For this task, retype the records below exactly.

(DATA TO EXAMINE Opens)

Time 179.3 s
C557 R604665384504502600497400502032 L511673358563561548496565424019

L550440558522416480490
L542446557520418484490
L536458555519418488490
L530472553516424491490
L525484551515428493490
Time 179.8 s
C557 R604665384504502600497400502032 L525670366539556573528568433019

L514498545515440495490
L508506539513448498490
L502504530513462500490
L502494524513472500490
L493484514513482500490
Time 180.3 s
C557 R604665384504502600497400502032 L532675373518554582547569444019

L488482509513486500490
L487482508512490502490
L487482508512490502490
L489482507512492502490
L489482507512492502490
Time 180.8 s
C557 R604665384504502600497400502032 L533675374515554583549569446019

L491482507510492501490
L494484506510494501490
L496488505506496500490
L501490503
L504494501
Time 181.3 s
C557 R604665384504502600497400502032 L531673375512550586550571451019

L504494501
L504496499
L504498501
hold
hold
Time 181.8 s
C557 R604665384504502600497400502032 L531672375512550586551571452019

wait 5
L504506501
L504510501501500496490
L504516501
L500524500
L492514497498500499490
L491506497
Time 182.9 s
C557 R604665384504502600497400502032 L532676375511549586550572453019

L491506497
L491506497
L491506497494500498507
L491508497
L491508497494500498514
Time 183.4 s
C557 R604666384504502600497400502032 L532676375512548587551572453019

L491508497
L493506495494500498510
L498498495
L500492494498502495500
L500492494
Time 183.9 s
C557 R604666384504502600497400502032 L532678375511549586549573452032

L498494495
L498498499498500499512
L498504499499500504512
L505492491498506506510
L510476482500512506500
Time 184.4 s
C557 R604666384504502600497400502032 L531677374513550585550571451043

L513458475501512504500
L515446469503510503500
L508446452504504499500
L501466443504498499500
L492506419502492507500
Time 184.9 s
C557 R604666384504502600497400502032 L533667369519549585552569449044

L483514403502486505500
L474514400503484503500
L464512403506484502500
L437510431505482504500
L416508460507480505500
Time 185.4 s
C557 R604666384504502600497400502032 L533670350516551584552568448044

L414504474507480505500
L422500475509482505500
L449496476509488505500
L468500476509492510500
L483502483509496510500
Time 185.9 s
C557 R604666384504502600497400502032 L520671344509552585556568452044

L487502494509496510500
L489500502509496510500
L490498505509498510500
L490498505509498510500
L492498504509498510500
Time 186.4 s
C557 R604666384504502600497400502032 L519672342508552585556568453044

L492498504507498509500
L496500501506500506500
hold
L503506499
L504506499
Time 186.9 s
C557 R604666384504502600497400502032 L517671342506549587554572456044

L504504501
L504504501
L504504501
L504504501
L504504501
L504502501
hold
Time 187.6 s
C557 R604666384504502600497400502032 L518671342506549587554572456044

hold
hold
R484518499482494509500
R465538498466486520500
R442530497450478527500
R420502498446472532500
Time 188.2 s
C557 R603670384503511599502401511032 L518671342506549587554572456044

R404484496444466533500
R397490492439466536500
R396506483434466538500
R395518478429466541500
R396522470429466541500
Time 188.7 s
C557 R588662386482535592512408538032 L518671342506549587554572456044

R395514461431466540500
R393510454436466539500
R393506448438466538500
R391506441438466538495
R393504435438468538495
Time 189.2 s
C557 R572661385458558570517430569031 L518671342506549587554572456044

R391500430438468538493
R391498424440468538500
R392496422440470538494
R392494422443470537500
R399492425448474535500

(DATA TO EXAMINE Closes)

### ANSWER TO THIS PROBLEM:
Time 179.3 s
C557 R604665384504502600497400502032 L511673358563561548496565424019

L550440558522416480490
L542446557520418484490
L536458555519418488490
L530472553516424491490
L525484551515428493490
Time 179.8 s
C557 R604665384504502600497400502032 L525670366539556573528568433019

L514498545515440495490
L508506539513448498490
L502504530513462500490
L502494524513472500490
L493484514513482500490
Time 180.3 s
C557 R604665384504502600497400502032 L532675373518554582547569444019

L488482509513486500490
L487482508512490502490
L487482508512490502490
L489482507512492502490
L489482507512492502490
Time 180.8 s
C557 R604665384504502600497400502032 L533675374515554583549569446019

L491482507510492501490
L494484506510494501490
L496488505506496500490
L501490503
L504494501
Time 181.3 s
C557 R604665384504502600497400502032 L531673375512550586550571451019

L504494501
L504496499
L504498501
hold
hold
Time 181.8 s
C557 R604665384504502600497400502032 L531672375512550586551571452019

wait 5
L504506501
L504510501501500496490
L504516501
L500524500
L492514497498500499490
L491506497
Time 182.9 s
C557 R604665384504502600497400502032 L532676375511549586550572453019

L491506497
L491506497
L491506497494500498507
L491508497
L491508497494500498514
Time 183.4 s
C557 R604666384504502600497400502032 L532676375512548587551572453019

L491508497
L493506495494500498510
L498498495
L500492494498502495500
L500492494
Time 183.9 s
C557 R604666384504502600497400502032 L532678375511549586549573452032

L498494495
L498498499498500499512
L498504499499500504512
L505492491498506506510
L510476482500512506500
Time 184.4 s
C557 R604666384504502600497400502032 L531677374513550585550571451043

L513458475501512504500
L515446469503510503500
L508446452504504499500
L501466443504498499500
L492506419502492507500
Time 184.9 s
C557 R604666384504502600497400502032 L533667369519549585552569449044

L483514403502486505500
L474514400503484503500
L464512403506484502500
L437510431505482504500
L416508460507480505500
Time 185.4 s
C557 R604666384504502600497400502032 L533670350516551584552568448044

L414504474507480505500
L422500475509482505500
L449496476509488505500
L468500476509492510500
L483502483509496510500
Time 185.9 s
C557 R604666384504502600497400502032 L520671344509552585556568452044

L487502494509496510500
L489500502509496510500
L490498505509498510500
L490498505509498510500
L492498504509498510500
Time 186.4 s
C557 R604666384504502600497400502032 L519672342508552585556568453044

L492498504507498509500
L496500501506500506500
hold
L503506499
L504506499
Time 186.9 s
C557 R604666384504502600497400502032 L517671342506549587554572456044

L504504501
L504504501
L504504501
L504504501
L504504501
L504502501
hold
Time 187.6 s
C557 R604666384504502600497400502032 L518671342506549587554572456044

hold
hold
R484518499482494509500
R465538498466486520500
R442530497450478527500
R420502498446472532500
Time 188.2 s
C557 R603670384503511599502401511032 L518671342506549587554572456044

R404484496444466533500
R397490492439466536500
R396506483434466538500
R395518478429466541500
R396522470429466541500
Time 188.7 s
C557 R588662386482535592512408538032 L518671342506549587554572456044

R395514461431466540500
R393510454436466539500
R393506448438466538500
R391506441438466538495
R393504435438468538495
Time 189.2 s
C557 R572661385458558570517430569031 L518671342506549587554572456044

R391500430438468538493
R391498424440468538500
R392496422440470538494
R392494422443470537500
R399492425448474535500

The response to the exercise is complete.